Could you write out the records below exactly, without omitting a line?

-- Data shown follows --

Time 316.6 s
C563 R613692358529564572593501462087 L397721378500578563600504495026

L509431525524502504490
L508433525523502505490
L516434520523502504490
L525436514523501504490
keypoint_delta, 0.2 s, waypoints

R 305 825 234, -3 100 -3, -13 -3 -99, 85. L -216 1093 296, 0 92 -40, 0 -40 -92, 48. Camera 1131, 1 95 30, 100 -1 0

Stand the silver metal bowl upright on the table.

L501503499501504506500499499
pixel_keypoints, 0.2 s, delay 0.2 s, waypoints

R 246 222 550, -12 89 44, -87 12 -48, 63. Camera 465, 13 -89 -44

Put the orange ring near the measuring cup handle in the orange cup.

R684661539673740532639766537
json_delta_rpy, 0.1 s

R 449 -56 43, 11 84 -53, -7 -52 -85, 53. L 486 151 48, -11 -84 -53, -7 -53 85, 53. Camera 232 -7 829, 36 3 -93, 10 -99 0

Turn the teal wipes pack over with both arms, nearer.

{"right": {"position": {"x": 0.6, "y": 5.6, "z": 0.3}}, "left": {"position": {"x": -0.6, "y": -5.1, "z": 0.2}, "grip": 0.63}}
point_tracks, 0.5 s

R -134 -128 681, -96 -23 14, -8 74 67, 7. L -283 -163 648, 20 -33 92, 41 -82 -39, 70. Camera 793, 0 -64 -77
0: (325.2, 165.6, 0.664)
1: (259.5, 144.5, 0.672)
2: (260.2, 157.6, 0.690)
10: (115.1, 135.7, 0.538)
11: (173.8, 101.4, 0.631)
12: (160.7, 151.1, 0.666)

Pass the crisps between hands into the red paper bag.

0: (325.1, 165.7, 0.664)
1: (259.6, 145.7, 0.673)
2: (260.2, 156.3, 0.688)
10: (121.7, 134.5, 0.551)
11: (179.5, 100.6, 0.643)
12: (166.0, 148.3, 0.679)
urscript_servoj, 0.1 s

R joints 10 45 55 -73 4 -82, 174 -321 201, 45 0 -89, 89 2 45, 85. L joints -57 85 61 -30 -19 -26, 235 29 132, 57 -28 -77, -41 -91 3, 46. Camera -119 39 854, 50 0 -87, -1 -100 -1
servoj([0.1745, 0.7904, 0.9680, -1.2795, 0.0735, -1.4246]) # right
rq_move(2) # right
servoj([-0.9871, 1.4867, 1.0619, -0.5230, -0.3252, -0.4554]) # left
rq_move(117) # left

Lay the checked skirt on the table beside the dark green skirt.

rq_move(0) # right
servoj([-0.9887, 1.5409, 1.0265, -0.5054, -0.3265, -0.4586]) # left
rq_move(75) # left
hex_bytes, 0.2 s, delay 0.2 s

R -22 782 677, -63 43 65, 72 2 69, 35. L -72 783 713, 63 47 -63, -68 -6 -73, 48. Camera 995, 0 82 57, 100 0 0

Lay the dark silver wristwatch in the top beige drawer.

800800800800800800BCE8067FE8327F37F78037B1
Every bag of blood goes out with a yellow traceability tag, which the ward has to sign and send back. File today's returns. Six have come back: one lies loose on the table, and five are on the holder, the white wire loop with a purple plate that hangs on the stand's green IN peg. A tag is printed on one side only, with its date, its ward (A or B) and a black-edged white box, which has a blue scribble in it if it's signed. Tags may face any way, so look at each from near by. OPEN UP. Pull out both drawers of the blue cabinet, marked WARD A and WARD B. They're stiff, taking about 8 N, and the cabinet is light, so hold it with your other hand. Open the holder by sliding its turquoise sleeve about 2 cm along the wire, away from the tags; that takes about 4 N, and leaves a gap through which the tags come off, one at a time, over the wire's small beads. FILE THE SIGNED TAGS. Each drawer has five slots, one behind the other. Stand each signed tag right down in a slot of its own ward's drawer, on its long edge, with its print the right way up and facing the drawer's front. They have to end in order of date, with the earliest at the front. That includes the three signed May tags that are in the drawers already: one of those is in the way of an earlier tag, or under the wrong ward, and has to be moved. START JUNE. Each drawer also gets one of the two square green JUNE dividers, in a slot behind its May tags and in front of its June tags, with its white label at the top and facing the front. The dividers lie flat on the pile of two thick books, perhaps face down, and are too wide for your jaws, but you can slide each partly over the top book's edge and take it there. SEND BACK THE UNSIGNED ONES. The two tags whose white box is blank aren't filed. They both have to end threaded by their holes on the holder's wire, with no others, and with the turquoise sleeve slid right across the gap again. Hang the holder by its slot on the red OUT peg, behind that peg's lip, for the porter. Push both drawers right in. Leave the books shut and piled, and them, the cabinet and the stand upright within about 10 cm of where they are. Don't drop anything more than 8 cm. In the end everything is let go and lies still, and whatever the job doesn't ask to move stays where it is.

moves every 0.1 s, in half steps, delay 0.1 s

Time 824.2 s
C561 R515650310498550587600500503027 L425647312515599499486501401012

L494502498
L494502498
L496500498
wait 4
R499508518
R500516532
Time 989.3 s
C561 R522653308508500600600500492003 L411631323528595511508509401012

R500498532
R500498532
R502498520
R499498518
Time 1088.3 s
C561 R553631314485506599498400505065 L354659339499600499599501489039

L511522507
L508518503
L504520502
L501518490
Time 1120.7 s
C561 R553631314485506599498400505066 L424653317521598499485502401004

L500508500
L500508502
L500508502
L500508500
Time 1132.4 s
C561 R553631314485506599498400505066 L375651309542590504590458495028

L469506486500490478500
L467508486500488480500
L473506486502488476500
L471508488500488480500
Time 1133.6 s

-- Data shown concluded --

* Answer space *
Time 316.6 s
C563 R613692358529564572593501462087 L397721378500578563600504495026

L509431525524502504490
L508433525523502505490
L516434520523502504490
L525436514523501504490
keypoint_delta, 0.2 s, waypoints

R 305 825 234, -3 100 -3, -13 -3 -99, 85. L -216 1093 296, 0 92 -40, 0 -40 -92, 48. Camera 1131, 1 95 30, 100 -1 0

Stand the silver metal bowl upright on the table.

L501503499501504506500499499
pixel_keypoints, 0.2 s, delay 0.2 s, waypoints

R 246 222 550, -12 89 44, -87 12 -48, 63. Camera 465, 13 -89 -44

Put the orange ring near the measuring cup handle in the orange cup.

R684661539673740532639766537
json_delta_rpy, 0.1 s

R 449 -56 43, 11 84 -53, -7 -52 -85, 53. L 486 151 48, -11 -84 -53, -7 -53 85, 53. Camera 232 -7 829, 36 3 -93, 10 -99 0

Turn the teal wipes pack over with both arms, nearer.

{"right": {"position": {"x": 0.6, "y": 5.6, "z": 0.3}}, "left": {"position": {"x": -0.6, "y": -5.1, "z": 0.2}, "grip": 0.63}}
point_tracks, 0.5 s

R -134 -128 681, -96 -23 14, -8 74 67, 7. L -283 -163 648, 20 -33 92, 41 -82 -39, 70. Camera 793, 0 -64 -77
0: (325.2, 165.6, 0.664)
1: (259.5, 144.5, 0.672)
2: (260.2, 157.6, 0.690)
10: (115.1, 135.7, 0.538)
11: (173.8, 101.4, 0.631)
12: (160.7, 151.1, 0.666)

Pass the crisps between hands into the red paper bag.

0: (325.1, 165.7, 0.664)
1: (259.6, 145.7, 0.673)
2: (260.2, 156.3, 0.688)
10: (121.7, 134.5, 0.551)
11: (179.5, 100.6, 0.643)
12: (166.0, 148.3, 0.679)
urscript_servoj, 0.1 s

R joints 10 45 55 -73 4 -82, 174 -321 201, 45 0 -89, 89 2 45, 85. L joints -57 85 61 -30 -19 -26, 235 29 132, 57 -28 -77, -41 -91 3, 46. Camera -119 39 854, 50 0 -87, -1 -100 -1
servoj([0.1745, 0.7904, 0.9680, -1.2795, 0.0735, -1.4246]) # right
rq_move(2) # right
servoj([-0.9871, 1.4867, 1.0619, -0.5230, -0.3252, -0.4554]) # left
rq_move(117) # left

Lay the checked skirt on the table beside the dark green skirt.

rq_move(0) # right
servoj([-0.9887, 1.5409, 1.0265, -0.5054, -0.3265, -0.4586]) # left
rq_move(75) # left
hex_bytes, 0.2 s, delay 0.2 s

R -22 782 677, -63 43 65, 72 2 69, 35. L -72 783 713, 63 47 -63, -68 -6 -73, 48. Camera 995, 0 82 57, 100 0 0

Lay the dark silver wristwatch in the top beige drawer.

800800800800800800BCE8067FE8327F37F78037B1
Every bag of blood goes out with a yellow traceability tag, which the ward has to sign and send back. File today's returns. Six have come back: one lies loose on the table, and five are on the holder, the white wire loop with a purple plate that hangs on the stand's green IN peg. A tag is printed on one side only, with its date, its ward (A or B) and a black-edged white box, which has a blue scribble in it if it's signed. Tags may face any way, so look at each from near by. OPEN UP. Pull out both drawers of the blue cabinet, marked WARD A and WARD B. They're stiff, taking about 8 N, and the cabinet is light, so hold it with your other hand. Open the holder by sliding its turquoise sleeve about 2 cm along the wire, away from the tags; that takes about 4 N, and leaves a gap through which the tags come off, one at a time, over the wire's small beads. FILE THE SIGNED TAGS. Each drawer has five slots, one behind the other. Stand each signed tag right down in a slot of its own ward's drawer, on its long edge, with its print the right way up and facing the drawer's front. They have to end in order of date, with the earliest at the front. That includes the three signed May tags that are in the drawers already: one of those is in the way of an earlier tag, or under the wrong ward, and has to be moved. START JUNE. Each drawer also gets one of the two square green JUNE dividers, in a slot behind its May tags and in front of its June tags, with its white label at the top and facing the front. The dividers lie flat on the pile of two thick books, perhaps face down, and are too wide for your jaws, but you can slide each partly over the top book's edge and take it there. SEND BACK THE UNSIGNED ONES. The two tags whose white box is blank aren't filed. They both have to end threaded by their holes on the holder's wire, with no others, and with the turquoise sleeve slid right across the gap again. Hang the holder by its slot on the red OUT peg, behind that peg's lip, for the porter. Push both drawers right in. Leave the books shut and piled, and them, the cabinet and the stand upright within about 10 cm of where they are. Don't drop anything more than 8 cm. In the end everything is let go and lies still, and whatever the job doesn't ask to move stays where it is.

moves every 0.1 s, in half steps, delay 0.1 s

Time 824.2 s
C561 R515650310498550587600500503027 L425647312515599499486501401012

L494502498
L494502498
L496500498
wait 4
R499508518
R500516532
Time 989.3 s
C561 R522653308508500600600500492003 L411631323528595511508509401012

R500498532
R500498532
R502498520
R499498518
Time 1088.3 s
C561 R553631314485506599498400505065 L354659339499600499599501489039

L511522507
L508518503
L504520502
L501518490
Time 1120.7 s
C561 R553631314485506599498400505066 L424653317521598499485502401004

L500508500
L500508502
L500508502
L500508500
Time 1132.4 s
C561 R553631314485506599498400505066 L375651309542590504590458495028

L469506486500490478500
L467508486500488480500
L473506486502488476500
L471508488500488480500
Time 1133.6 s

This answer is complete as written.